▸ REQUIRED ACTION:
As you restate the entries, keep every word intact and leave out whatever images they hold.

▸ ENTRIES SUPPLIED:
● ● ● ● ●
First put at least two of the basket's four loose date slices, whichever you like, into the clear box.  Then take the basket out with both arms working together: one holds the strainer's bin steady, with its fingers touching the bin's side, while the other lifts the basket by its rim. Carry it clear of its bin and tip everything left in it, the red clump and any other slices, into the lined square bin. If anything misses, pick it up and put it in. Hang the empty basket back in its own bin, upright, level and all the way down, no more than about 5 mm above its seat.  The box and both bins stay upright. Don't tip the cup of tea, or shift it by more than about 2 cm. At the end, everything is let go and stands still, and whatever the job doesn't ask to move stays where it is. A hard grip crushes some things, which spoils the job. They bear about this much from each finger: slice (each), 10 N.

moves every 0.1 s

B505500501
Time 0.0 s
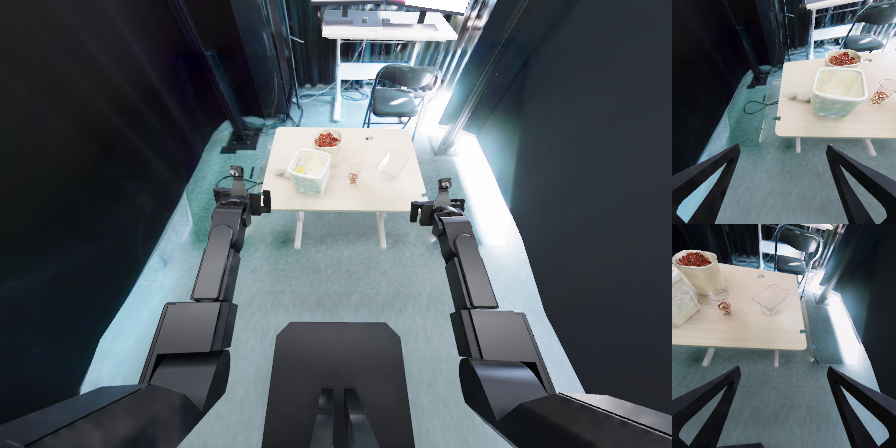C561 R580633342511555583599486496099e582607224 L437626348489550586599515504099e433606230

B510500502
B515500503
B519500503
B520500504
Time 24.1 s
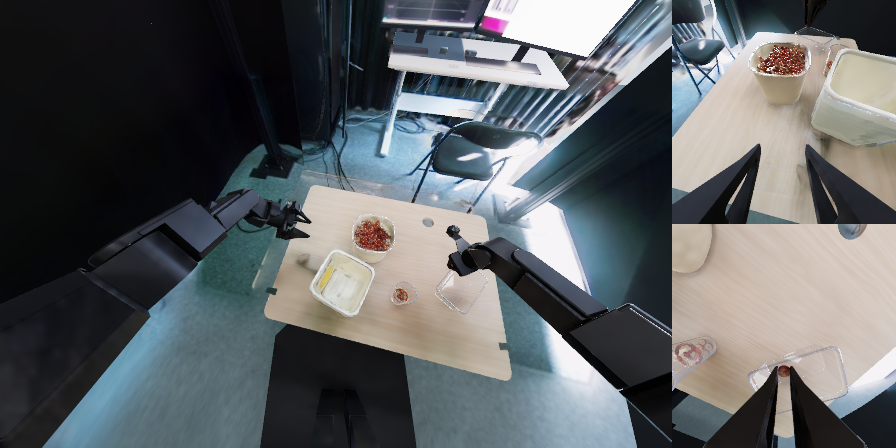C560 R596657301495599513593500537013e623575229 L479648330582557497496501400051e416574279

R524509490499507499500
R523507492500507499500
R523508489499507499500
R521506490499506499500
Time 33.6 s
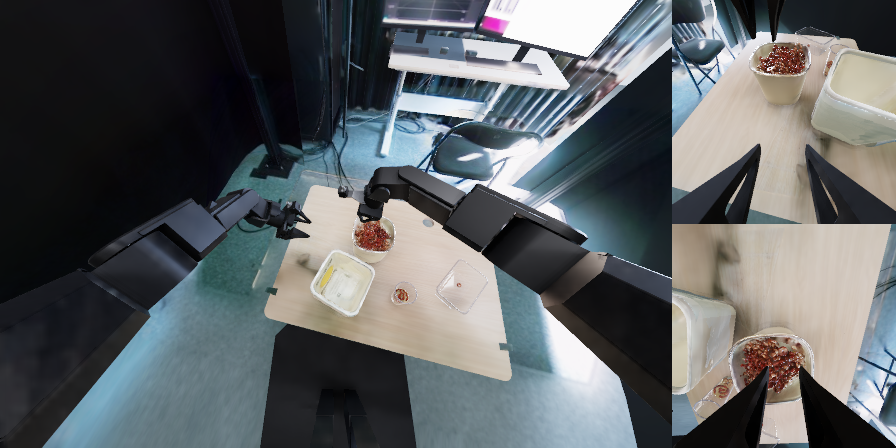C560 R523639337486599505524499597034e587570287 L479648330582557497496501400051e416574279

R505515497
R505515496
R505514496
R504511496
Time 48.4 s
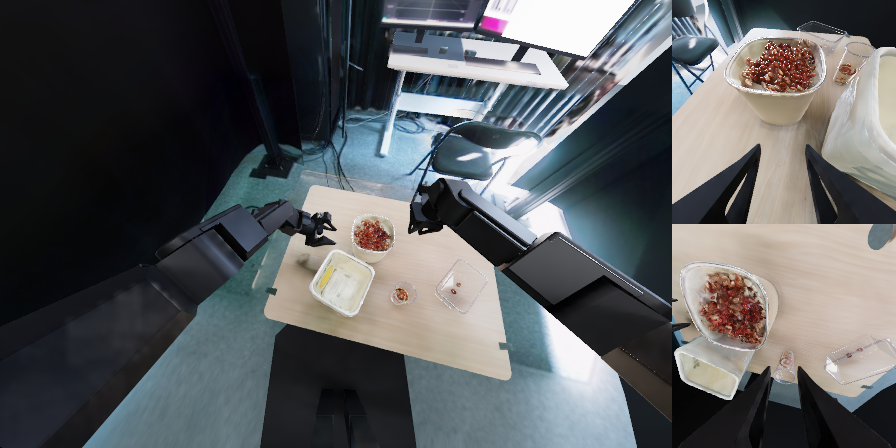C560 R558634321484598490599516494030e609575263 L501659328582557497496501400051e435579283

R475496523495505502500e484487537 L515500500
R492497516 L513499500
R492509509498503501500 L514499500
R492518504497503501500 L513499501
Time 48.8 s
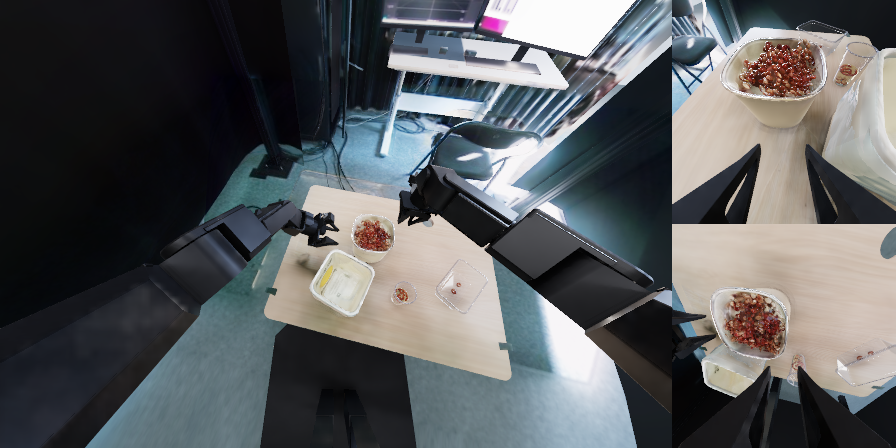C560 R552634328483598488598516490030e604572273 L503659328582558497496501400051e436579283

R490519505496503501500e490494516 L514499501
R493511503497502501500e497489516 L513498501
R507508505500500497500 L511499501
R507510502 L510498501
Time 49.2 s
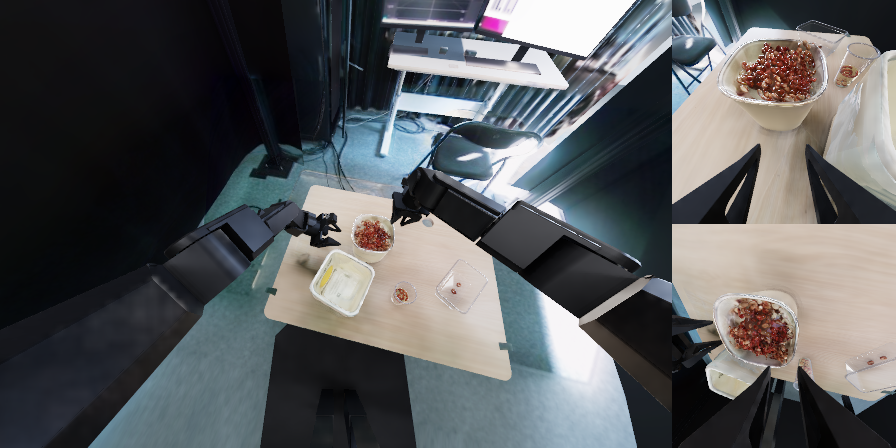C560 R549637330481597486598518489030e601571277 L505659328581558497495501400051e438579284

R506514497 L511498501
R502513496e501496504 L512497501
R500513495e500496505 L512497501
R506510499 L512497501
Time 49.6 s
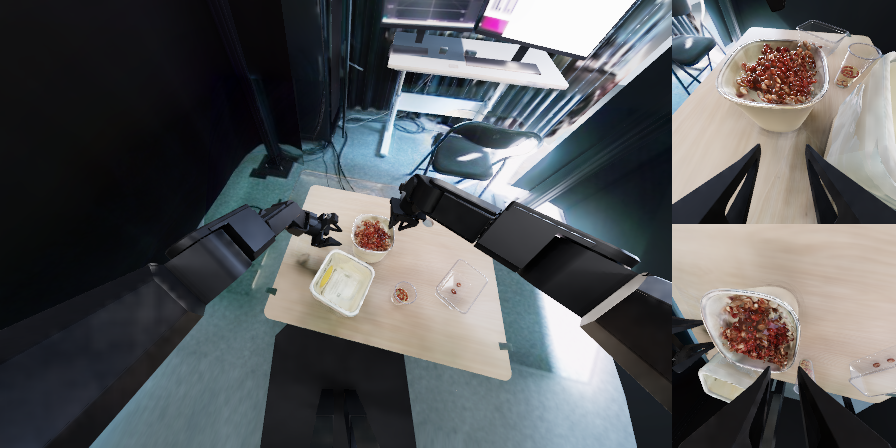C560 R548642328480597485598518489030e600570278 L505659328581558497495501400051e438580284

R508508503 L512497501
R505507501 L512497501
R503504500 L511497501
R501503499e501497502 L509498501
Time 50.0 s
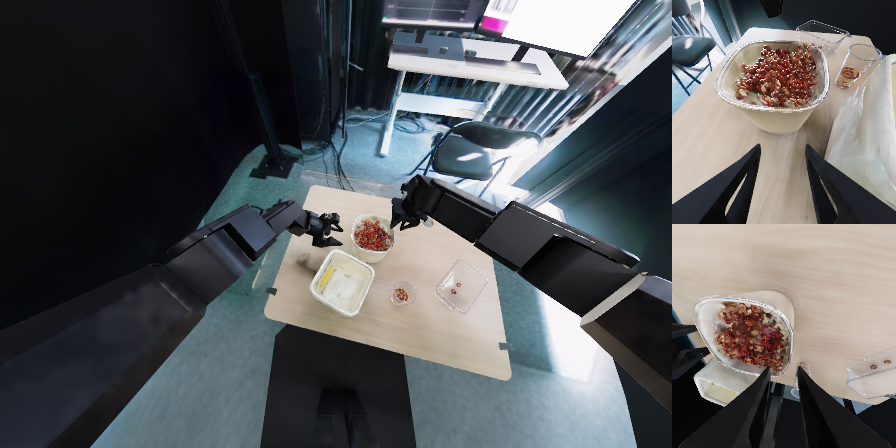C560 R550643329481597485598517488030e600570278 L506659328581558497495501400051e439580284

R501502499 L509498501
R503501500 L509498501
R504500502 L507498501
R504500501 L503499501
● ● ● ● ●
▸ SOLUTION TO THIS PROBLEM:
First put at least two of the basket's four loose date slices, whichever you like, into the clear box.  Then take the basket out with both arms working together: one holds the strainer's bin steady, with its fingers touching the bin's side, while the other lifts the basket by its rim. Carry it clear of its bin and tip everything left in it, the red clump and any other slices, into the lined square bin. If anything misses, pick it up and put it in. Hang the empty basket back in its own bin, upright, level and all the way down, no more than about 5 mm above its seat.  The box and both bins stay upright. Don't tip the cup of tea, or shift it by more than about 2 cm. At the end, everything is let go and stands still, and whatever the job doesn't ask to move stays where it is. A hard grip crushes some things, which spoils the job. They bear about this much from each finger: slice (each), 10 N.

moves every 0.1 s

B505500501
Time 0.0 s
C561 R580633342511555583599486496099e582607224 L437626348489550586599515504099e433606230

B510500502
B515500503
B519500503
B520500504
Time 24.1 s
C560 R596657301495599513593500537013e623575229 L479648330582557497496501400051e416574279

R524509490499507499500
R523507492500507499500
R523508489499507499500
R521506490499506499500
Time 33.6 s
C560 R523639337486599505524499597034e587570287 L479648330582557497496501400051e416574279

R505515497
R505515496
R505514496
R504511496
Time 48.4 s
C560 R558634321484598490599516494030e609575263 L501659328582557497496501400051e435579283

R475496523495505502500e484487537 L515500500
R492497516 L513499500
R492509509498503501500 L514499500
R492518504497503501500 L513499501
Time 48.8 s
C560 R552634328483598488598516490030e604572273 L503659328582558497496501400051e436579283

R490519505496503501500e490494516 L514499501
R493511503497502501500e497489516 L513498501
R507508505500500497500 L511499501
R507510502 L510498501
Time 49.2 s
C560 R549637330481597486598518489030e601571277 L505659328581558497495501400051e438579284

R506514497 L511498501
R502513496e501496504 L512497501
R500513495e500496505 L512497501
R506510499 L512497501
Time 49.6 s
C560 R548642328480597485598518489030e600570278 L505659328581558497495501400051e438580284

R508508503 L512497501
R505507501 L512497501
R503504500 L511497501
R501503499e501497502 L509498501
Time 50.0 s
C560 R550643329481597485598517488030e600570278 L506659328581558497495501400051e439580284

R501502499 L509498501
R503501500 L509498501
R504500502 L507498501
R504500501 L503499501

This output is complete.